In this section of Frontiers, we will try to develop a connected view of the classes we are working in by using web-based writing to orient ourselves to the structure of the Goucher curriculum and to look for relationships among our courses of study, this course's readings, and our class discussions. Our readings and the course theme of life-changing voyages also offer us a chance to reflect personally on the knowledge and experiences we have brought to Goucher. To make the new learning relevant to our most important goals and objectives, we must relate that learning to what we have learned in the past, especially if it challenges or even overturns that previous learning, as well as when it builds upon it. Both kinds of interaction are important to intellectual growth. If looking back on one's "wake" is important to navigating a life, looking forward is equally valuable as a guide and predictor of what we need to know, and what we can do with it. Mariners know especially to be careful to "keep an eye to weather," the direction from which storms will come, the sources of dramatic change in our lives and culture. We routinely will ask whether we can see trends from which dangers and opportunities may arise in the near or distant future.

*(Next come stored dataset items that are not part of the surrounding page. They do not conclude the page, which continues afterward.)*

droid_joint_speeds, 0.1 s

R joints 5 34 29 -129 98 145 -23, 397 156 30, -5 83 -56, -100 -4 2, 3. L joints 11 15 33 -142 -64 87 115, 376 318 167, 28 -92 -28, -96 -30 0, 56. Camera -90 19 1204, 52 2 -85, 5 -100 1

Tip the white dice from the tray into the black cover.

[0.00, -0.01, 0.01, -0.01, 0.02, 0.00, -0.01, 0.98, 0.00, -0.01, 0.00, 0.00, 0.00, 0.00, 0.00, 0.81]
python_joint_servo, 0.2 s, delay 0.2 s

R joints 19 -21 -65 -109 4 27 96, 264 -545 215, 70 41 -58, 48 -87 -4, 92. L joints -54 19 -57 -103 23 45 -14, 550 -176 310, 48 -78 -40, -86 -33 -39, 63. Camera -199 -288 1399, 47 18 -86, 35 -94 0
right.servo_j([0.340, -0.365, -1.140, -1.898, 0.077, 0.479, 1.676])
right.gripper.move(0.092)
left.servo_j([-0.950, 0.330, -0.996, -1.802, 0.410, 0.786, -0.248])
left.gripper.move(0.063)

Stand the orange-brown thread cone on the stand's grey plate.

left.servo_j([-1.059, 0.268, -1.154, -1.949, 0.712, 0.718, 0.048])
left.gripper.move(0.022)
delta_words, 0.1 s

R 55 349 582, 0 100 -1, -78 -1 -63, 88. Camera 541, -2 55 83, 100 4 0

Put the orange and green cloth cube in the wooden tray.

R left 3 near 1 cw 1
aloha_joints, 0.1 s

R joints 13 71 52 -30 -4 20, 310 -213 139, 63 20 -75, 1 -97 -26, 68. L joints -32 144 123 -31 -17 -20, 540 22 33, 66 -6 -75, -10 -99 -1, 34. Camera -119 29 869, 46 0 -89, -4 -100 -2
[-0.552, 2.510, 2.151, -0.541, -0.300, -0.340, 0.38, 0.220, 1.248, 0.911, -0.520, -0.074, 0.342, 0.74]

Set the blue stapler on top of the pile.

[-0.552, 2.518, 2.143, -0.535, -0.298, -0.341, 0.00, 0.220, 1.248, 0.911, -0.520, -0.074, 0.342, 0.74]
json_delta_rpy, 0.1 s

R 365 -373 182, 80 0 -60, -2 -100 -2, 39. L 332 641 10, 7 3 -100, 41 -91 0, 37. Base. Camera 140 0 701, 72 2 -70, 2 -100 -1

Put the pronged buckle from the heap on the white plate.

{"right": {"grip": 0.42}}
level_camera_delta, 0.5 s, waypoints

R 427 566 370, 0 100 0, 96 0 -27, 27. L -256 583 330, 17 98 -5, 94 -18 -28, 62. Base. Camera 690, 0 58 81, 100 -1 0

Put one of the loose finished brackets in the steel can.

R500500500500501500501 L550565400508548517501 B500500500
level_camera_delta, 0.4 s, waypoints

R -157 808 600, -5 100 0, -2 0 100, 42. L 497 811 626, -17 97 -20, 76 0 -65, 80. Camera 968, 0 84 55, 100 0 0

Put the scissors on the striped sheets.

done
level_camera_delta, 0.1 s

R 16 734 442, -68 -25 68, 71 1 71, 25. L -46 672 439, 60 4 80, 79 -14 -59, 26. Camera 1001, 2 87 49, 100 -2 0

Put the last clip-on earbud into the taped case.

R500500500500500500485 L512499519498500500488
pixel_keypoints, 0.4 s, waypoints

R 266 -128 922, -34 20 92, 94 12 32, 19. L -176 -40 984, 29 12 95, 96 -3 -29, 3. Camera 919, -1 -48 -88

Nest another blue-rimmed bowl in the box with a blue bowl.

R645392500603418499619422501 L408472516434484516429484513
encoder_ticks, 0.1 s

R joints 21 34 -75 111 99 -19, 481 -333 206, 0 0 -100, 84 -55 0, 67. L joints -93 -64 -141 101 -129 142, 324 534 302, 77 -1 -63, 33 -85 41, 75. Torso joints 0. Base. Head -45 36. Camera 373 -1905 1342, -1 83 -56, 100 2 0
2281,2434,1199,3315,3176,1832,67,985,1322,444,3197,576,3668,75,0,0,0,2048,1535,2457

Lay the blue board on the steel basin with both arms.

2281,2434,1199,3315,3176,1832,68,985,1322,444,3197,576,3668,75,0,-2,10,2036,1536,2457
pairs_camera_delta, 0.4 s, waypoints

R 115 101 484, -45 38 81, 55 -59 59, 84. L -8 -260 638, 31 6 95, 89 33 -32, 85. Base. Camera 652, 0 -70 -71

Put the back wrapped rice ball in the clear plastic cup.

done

Creating Your Life-Voyage Web:
For each of the major readings, you will create a set of web pages and hyperlinks that trace your evolving awareness of what you are doing in this section of Frontiers, in your first semester of college, and as students on a life-long voyage of intellectual development. For each reading, I will provide suggested directions your reflective thinking can take, but I encourage you to create your own relationships to the texts, and to discover issues relevant to you in what we read and discuss. I will be looking for evidence of that kind of personally committed reasoning in writing of several types: your reflective/analytical primary response to each reading, your responses to other students' writing, and your links to other sources of insight about the reading. Ordinarily, these three types of writing would occur in a well-developed printed paper on the subject, with the reflective/analytical segment taking up the body of the paper, the responses to other students occurring as references in-text or in endnotes to one's colleagues' work on the subject, and a bibliography or works cited section pointing the way to other resources for the study of the subject. If you are more comfortable with the standard academic paper, you could adopt that as a way to organize your writing, but I also encourage other ways to do so that take advantage of online writing.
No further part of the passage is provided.